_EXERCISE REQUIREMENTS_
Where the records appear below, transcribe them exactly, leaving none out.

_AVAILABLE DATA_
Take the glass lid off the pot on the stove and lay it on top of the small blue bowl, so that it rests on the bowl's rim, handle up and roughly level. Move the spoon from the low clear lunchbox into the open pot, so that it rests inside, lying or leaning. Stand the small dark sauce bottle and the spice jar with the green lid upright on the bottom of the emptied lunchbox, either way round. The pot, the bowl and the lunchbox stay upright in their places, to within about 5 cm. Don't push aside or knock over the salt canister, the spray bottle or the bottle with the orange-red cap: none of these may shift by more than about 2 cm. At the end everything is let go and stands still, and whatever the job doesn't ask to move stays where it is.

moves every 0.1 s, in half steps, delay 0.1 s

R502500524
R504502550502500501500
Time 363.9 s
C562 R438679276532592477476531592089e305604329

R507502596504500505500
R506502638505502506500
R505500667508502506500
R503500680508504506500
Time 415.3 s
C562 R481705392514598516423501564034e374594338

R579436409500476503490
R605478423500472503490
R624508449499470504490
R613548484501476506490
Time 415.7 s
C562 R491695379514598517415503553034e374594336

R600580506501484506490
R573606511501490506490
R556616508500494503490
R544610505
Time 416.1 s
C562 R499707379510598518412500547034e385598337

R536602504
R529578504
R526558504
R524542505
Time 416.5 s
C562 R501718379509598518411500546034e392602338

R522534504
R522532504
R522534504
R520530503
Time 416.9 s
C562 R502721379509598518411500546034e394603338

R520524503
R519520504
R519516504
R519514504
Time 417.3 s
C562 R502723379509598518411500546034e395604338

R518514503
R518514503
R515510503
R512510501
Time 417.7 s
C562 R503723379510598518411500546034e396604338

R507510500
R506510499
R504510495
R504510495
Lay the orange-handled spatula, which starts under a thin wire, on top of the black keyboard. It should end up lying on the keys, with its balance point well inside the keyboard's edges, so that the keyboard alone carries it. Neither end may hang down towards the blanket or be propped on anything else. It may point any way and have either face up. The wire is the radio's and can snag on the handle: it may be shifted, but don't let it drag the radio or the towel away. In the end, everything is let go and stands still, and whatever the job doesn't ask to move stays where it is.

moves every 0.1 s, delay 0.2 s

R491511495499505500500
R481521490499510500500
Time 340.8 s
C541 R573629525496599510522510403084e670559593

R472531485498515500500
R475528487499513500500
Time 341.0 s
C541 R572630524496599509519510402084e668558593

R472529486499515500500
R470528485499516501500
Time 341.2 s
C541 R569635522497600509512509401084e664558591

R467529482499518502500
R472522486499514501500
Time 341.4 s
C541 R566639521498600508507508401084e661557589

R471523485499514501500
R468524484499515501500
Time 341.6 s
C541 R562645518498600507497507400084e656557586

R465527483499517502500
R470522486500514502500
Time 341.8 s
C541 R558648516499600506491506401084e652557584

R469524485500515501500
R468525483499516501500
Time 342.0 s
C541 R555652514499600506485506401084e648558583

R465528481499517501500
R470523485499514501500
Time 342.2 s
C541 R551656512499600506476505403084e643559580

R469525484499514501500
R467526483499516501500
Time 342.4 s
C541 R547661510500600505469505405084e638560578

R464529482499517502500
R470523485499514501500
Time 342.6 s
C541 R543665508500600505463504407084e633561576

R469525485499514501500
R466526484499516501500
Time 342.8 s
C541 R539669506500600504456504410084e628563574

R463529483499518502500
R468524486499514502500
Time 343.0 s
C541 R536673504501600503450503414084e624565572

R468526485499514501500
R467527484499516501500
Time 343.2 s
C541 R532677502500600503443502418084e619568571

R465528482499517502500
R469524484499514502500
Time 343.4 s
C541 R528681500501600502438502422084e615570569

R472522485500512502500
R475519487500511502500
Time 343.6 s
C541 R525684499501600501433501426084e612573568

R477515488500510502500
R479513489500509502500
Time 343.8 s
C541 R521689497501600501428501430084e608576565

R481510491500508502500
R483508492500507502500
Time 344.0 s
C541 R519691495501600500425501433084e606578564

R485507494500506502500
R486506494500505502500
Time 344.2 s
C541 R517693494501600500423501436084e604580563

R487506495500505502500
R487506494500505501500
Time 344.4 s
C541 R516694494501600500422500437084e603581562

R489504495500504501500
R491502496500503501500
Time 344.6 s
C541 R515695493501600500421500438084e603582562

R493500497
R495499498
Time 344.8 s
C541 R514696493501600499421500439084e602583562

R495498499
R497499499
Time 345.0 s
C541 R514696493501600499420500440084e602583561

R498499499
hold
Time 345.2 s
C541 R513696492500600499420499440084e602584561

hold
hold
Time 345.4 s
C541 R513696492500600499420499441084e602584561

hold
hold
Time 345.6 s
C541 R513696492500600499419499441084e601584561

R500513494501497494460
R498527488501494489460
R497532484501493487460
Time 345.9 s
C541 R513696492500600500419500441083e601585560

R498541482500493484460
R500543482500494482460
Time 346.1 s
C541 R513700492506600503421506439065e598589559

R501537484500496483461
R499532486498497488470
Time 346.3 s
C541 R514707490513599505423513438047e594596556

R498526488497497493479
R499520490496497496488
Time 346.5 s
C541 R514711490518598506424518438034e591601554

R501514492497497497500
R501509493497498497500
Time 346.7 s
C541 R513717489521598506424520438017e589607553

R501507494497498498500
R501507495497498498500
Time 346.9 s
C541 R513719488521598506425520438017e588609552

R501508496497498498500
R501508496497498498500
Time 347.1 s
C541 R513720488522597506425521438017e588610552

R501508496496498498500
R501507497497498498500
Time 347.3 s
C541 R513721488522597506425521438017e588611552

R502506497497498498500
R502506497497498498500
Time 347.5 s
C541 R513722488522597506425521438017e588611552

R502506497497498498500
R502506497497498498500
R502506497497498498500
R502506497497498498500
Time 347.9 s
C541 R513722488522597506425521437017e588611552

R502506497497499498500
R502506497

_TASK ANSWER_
Take the glass lid off the pot on the stove and lay it on top of the small blue bowl, so that it rests on the bowl's rim, handle up and roughly level. Move the spoon from the low clear lunchbox into the open pot, so that it rests inside, lying or leaning. Stand the small dark sauce bottle and the spice jar with the green lid upright on the bottom of the emptied lunchbox, either way round. The pot, the bowl and the lunchbox stay upright in their places, to within about 5 cm. Don't push aside or knock over the salt canister, the spray bottle or the bottle with the orange-red cap: none of these may shift by more than about 2 cm. At the end everything is let go and stands still, and whatever the job doesn't ask to move stays where it is.

moves every 0.1 s, in half steps, delay 0.1 s

R502500524
R504502550502500501500
Time 363.9 s
C562 R438679276532592477476531592089e305604329

R507502596504500505500
R506502638505502506500
R505500667508502506500
R503500680508504506500
Time 415.3 s
C562 R481705392514598516423501564034e374594338

R579436409500476503490
R605478423500472503490
R624508449499470504490
R613548484501476506490
Time 415.7 s
C562 R491695379514598517415503553034e374594336

R600580506501484506490
R573606511501490506490
R556616508500494503490
R544610505
Time 416.1 s
C562 R499707379510598518412500547034e385598337

R536602504
R529578504
R526558504
R524542505
Time 416.5 s
C562 R501718379509598518411500546034e392602338

R522534504
R522532504
R522534504
R520530503
Time 416.9 s
C562 R502721379509598518411500546034e394603338

R520524503
R519520504
R519516504
R519514504
Time 417.3 s
C562 R502723379509598518411500546034e395604338

R518514503
R518514503
R515510503
R512510501
Time 417.7 s
C562 R503723379510598518411500546034e396604338

R507510500
R506510499
R504510495
R504510495
Lay the orange-handled spatula, which starts under a thin wire, on top of the black keyboard. It should end up lying on the keys, with its balance point well inside the keyboard's edges, so that the keyboard alone carries it. Neither end may hang down towards the blanket or be propped on anything else. It may point any way and have either face up. The wire is the radio's and can snag on the handle: it may be shifted, but don't let it drag the radio or the towel away. In the end, everything is let go and stands still, and whatever the job doesn't ask to move stays where it is.

moves every 0.1 s, delay 0.2 s

R491511495499505500500
R481521490499510500500
Time 340.8 s
C541 R573629525496599510522510403084e670559593

R472531485498515500500
R475528487499513500500
Time 341.0 s
C541 R572630524496599509519510402084e668558593

R472529486499515500500
R470528485499516501500
Time 341.2 s
C541 R569635522497600509512509401084e664558591

R467529482499518502500
R472522486499514501500
Time 341.4 s
C541 R566639521498600508507508401084e661557589

R471523485499514501500
R468524484499515501500
Time 341.6 s
C541 R562645518498600507497507400084e656557586

R465527483499517502500
R470522486500514502500
Time 341.8 s
C541 R558648516499600506491506401084e652557584

R469524485500515501500
R468525483499516501500
Time 342.0 s
C541 R555652514499600506485506401084e648558583

R465528481499517501500
R470523485499514501500
Time 342.2 s
C541 R551656512499600506476505403084e643559580

R469525484499514501500
R467526483499516501500
Time 342.4 s
C541 R547661510500600505469505405084e638560578

R464529482499517502500
R470523485499514501500
Time 342.6 s
C541 R543665508500600505463504407084e633561576

R469525485499514501500
R466526484499516501500
Time 342.8 s
C541 R539669506500600504456504410084e628563574

R463529483499518502500
R468524486499514502500
Time 343.0 s
C541 R536673504501600503450503414084e624565572

R468526485499514501500
R467527484499516501500
Time 343.2 s
C541 R532677502500600503443502418084e619568571

R465528482499517502500
R469524484499514502500
Time 343.4 s
C541 R528681500501600502438502422084e615570569

R472522485500512502500
R475519487500511502500
Time 343.6 s
C541 R525684499501600501433501426084e612573568

R477515488500510502500
R479513489500509502500
Time 343.8 s
C541 R521689497501600501428501430084e608576565

R481510491500508502500
R483508492500507502500
Time 344.0 s
C541 R519691495501600500425501433084e606578564

R485507494500506502500
R486506494500505502500
Time 344.2 s
C541 R517693494501600500423501436084e604580563

R487506495500505502500
R487506494500505501500
Time 344.4 s
C541 R516694494501600500422500437084e603581562

R489504495500504501500
R491502496500503501500
Time 344.6 s
C541 R515695493501600500421500438084e603582562

R493500497
R495499498
Time 344.8 s
C541 R514696493501600499421500439084e602583562

R495498499
R497499499
Time 345.0 s
C541 R514696493501600499420500440084e602583561

R498499499
hold
Time 345.2 s
C541 R513696492500600499420499440084e602584561

hold
hold
Time 345.4 s
C541 R513696492500600499420499441084e602584561

hold
hold
Time 345.6 s
C541 R513696492500600499419499441084e601584561

R500513494501497494460
R498527488501494489460
R497532484501493487460
Time 345.9 s
C541 R513696492500600500419500441083e601585560

R498541482500493484460
R500543482500494482460
Time 346.1 s
C541 R513700492506600503421506439065e598589559

R501537484500496483461
R499532486498497488470
Time 346.3 s
C541 R514707490513599505423513438047e594596556

R498526488497497493479
R499520490496497496488
Time 346.5 s
C541 R514711490518598506424518438034e591601554

R501514492497497497500
R501509493497498497500
Time 346.7 s
C541 R513717489521598506424520438017e589607553

R501507494497498498500
R501507495497498498500
Time 346.9 s
C541 R513719488521598506425520438017e588609552

R501508496497498498500
R501508496497498498500
Time 347.1 s
C541 R513720488522597506425521438017e588610552

R501508496496498498500
R501507497497498498500
Time 347.3 s
C541 R513721488522597506425521438017e588611552

R502506497497498498500
R502506497497498498500
Time 347.5 s
C541 R513722488522597506425521438017e588611552

R502506497497498498500
R502506497497498498500
R502506497497498498500
R502506497497498498500
Time 347.9 s
C541 R513722488522597506425521437017e588611552

R502506497497499498500
R502506497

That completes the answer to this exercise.